People often asked Xiang Qiao, “Do you believe a good burial site is related to Feng Shui?” and he replied, “To bury one’s parent is an important matter, this is something everyone has to do and to bury them in a safe and sound place is our responsibility. I am also someone’s son, so I must do likewise and find a good Feng Shui place for burial. But to me, the “wind” in Feng Shui refers to the landform that can protect the grave site from the attack of the sha qi wind and the “water” in Feng Shui refers to the landform that keeps the soil dry, so the water would not attack the dead body and make it rot too soon”.
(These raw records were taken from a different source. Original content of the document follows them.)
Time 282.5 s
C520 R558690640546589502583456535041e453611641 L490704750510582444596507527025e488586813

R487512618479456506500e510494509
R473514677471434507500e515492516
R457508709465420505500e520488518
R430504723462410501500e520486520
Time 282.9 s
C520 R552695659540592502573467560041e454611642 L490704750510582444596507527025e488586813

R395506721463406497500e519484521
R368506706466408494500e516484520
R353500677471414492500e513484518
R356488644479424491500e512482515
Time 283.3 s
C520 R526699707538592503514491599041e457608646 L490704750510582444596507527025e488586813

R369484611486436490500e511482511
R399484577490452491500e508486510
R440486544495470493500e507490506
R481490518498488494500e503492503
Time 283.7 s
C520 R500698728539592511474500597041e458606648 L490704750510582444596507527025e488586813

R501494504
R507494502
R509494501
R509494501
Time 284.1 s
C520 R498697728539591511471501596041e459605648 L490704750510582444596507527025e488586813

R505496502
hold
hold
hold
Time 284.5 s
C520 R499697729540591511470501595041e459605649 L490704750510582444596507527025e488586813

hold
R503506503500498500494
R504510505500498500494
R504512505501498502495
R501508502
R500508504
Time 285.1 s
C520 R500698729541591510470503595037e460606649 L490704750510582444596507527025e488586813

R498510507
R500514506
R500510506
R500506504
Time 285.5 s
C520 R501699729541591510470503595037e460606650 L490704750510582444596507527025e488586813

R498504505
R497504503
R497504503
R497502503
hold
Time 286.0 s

Then the people followed with another question, “If Feng Shui is so important for burial, then do you also believe in the “Yin Ying” of Feng Shui?” and he replied, “We are alive when our Qi is assembled and we die when our Qi is dispersed and when that happens, our body rots and our spirit returns to its origin, there is nothing left to “Yin Ying” the descendants. The situation is not unlike when our parents are alive, they can look after us when they are awake and mindful, but when they are asleep and don’t know that we are in danger, there is no way they can come to our rescue when we need them. If when they are alive but unaware, they cannot help us, how can they continue to do so after they are dead and gone?”

What scholars like Xiang Qiao are saying is Yinzhai Feng Shui is more about respect for the dead and keeping their memories alive, and not about creating false expectations that the dead will continue to help us even when they are no longer able to do so. Let the dead rest in peace and let us fulfill our own destiny.